Some figures are still confusing and not very well explained.

Author Response

The authors would like to thank the reviewer for their helpful suggestions; -

• The number of samples are not sufficient to support the results described and lack real interest. The limitations in the current pandemic situation are understandable although sample obtention doesn´t feel as problematic as the authors stated. 

Response. Due to the pandemic the breast oncoplastic surgeons at Bradford Teaching Hospitals NHS Foundation Trust with who we collaborate have had to prioritise COVID-19 patient care, dealing with a 20% morality rate due to the high deprivation level in the region. The clinicians have significantly reduced clinics and theatre sessions to treat breast cancer, much of which has been moved to a different hospital. It has become a major national concern that the full range of breast screening methods and treatments have had to be reduced and this could lead to increased mortality from breast cancer. Furthermore, the recruitment and ethical consenting of volunteers has been restricted due to lockdown and social distancing preventing our team from engaging with patients or healthy individuals. This inevitably has led to the inability to gain further samples for the study.

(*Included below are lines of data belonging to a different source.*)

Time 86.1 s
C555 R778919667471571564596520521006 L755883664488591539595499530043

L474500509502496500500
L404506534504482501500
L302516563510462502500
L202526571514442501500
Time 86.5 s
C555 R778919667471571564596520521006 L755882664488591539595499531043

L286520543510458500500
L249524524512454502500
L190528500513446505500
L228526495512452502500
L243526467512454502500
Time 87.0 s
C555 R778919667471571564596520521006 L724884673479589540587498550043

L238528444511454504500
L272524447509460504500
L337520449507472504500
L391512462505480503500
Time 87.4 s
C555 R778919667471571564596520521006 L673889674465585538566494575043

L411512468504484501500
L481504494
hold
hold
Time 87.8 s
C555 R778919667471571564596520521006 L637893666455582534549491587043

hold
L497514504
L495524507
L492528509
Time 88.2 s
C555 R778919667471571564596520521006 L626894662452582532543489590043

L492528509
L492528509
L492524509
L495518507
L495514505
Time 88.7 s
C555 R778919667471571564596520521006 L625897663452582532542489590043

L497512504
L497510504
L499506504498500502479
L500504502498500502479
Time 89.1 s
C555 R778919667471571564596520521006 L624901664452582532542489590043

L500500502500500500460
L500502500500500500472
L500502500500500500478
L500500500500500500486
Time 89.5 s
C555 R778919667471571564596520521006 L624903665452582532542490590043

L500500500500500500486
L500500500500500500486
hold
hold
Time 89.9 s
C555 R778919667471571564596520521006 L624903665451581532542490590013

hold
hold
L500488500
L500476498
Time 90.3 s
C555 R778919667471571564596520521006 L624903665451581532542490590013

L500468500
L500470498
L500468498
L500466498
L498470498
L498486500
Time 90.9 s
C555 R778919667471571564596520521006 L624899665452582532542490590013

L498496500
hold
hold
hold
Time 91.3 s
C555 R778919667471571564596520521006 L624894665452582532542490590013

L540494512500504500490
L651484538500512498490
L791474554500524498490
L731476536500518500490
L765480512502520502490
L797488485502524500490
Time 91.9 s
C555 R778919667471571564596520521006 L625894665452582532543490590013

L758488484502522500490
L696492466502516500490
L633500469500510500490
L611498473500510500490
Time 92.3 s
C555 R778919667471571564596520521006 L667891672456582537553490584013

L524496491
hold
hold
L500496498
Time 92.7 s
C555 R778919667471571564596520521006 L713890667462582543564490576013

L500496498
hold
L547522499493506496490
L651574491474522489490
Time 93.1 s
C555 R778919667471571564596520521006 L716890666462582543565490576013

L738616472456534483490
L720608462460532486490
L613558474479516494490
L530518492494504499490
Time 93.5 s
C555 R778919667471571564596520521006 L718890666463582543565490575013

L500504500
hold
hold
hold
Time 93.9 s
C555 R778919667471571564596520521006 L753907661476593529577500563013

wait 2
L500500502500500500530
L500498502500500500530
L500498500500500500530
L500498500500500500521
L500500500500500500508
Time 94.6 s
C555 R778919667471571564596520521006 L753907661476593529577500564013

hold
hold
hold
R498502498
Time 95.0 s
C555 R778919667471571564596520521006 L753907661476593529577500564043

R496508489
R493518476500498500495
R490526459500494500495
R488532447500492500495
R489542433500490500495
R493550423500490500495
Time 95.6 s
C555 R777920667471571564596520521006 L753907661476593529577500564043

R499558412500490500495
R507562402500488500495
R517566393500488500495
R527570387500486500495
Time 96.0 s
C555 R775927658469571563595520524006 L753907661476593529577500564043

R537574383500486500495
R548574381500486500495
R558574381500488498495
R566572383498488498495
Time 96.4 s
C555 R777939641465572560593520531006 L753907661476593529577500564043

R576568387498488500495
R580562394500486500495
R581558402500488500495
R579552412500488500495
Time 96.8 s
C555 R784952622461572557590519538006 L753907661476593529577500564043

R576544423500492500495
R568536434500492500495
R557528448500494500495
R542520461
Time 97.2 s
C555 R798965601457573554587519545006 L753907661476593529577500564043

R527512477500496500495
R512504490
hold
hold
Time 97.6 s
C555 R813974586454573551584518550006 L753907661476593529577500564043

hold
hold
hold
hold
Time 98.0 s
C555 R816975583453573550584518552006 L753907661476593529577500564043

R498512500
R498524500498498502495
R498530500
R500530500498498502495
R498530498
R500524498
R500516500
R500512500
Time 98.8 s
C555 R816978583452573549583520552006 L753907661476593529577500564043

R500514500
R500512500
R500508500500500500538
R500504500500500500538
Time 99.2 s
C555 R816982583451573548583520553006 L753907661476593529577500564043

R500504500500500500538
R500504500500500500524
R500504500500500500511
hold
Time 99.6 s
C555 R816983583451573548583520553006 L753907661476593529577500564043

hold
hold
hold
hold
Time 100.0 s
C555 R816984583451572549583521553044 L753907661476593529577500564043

We have endeavoured to make it clear that this is a pilot study throughout the manuscript. We have carefully avoided the claim to identify specific biomarkers because of the size of the study. By demonstrating the proof of principle of the technique, we hope to gain further investment into the project so that we can recruit dedicated clinicians and research staff for the recruitment of volunteers and gather more samples for a more extensive study, once the pandemic is over.

• Some figures are still confusing and not very well explained.

Response. We have added additional details to the legends of the figures to improve clarity of the data contained therein.